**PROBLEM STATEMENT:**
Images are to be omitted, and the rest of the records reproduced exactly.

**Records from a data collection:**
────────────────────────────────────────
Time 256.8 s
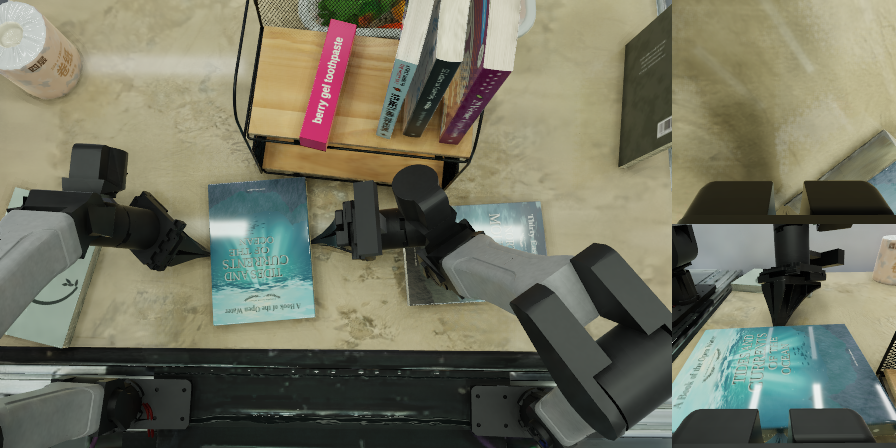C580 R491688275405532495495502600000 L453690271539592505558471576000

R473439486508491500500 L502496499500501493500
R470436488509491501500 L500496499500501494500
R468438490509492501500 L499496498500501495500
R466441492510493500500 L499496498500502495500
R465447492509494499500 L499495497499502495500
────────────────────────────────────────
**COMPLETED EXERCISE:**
Time 256.8 s
C580 R491688275405532495495502600000 L453690271539592505558471576000

R473439486508491500500 L502496499500501493500
R470436488509491501500 L500496499500501494500
R468438490509492501500 L499496498500501495500
R466441492510493500500 L499496498500502495500
R465447492509494499500 L499495497499502495500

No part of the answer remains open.